Lecturers must stand with students to preserve the right to protest
Three years ago today, parliament voted by a narrow margin to triple tuition fees and cut the educational maintenance allowance. Outside, thousands of students, lecturers and others gathered in the freezing cold to protest against everything the vote represented – the closing off of further and higher education to all but the rich and those prepared to take on thousands of pounds worth of debt for a job that might never come. Riot police charged horses into crowds, lashed out with batons to devastating effect and kettled hundreds for hours on Westminster Bridge. Dozens were later charged with serious public order offences, although juries thankfully didn’t buy it, acquitting 18 of the 19 who pleaded not guilty.
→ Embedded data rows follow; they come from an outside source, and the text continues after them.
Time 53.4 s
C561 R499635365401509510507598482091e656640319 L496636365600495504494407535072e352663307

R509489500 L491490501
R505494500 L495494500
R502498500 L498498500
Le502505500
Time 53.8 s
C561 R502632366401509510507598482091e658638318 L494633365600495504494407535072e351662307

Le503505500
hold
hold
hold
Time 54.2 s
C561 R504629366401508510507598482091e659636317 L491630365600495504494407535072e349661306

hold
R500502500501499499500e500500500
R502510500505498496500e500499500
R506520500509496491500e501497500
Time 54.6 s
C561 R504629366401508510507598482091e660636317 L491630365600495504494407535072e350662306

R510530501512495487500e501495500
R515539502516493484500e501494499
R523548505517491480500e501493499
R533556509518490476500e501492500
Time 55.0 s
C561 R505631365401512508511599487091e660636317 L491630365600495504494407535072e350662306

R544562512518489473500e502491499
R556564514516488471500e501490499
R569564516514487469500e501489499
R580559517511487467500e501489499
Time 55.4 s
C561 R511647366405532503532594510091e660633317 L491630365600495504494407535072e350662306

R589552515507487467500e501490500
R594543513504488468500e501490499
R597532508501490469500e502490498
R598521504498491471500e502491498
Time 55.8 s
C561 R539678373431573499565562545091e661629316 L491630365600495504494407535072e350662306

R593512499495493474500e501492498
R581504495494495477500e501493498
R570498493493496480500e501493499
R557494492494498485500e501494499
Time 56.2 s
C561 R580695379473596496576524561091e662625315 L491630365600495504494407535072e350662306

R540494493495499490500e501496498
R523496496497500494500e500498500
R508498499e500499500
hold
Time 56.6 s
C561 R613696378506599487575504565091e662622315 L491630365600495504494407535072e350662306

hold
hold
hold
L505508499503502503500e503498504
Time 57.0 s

Three years later, we find the right to protest yet more eroded. Following successful student actions in support of cleaning staff, “occupational-style protests” have recently been the subject of an injunction at the University of London, turning a civil matter criminal, and recent “Cops Off Campus” demos have seen a return of aggressive police tactics in the form of physical violence, kettling and mass police presence. The only thing the police seemed to have “learned” from last time was the short-term impact of mass arrests – as the 286 anti-fascist protesters arrested recently in Tower Hamlets will know. Protesters are loaded into police vans or specially commissioned buses, taken to police stations all over London and sometimes even outside the city, held for hours, released on police bail with ludicrous conditions (not to enter the city of Westminster, or to attend any protests, or to congregate in groups of four), then the charges are dropped many months down the line.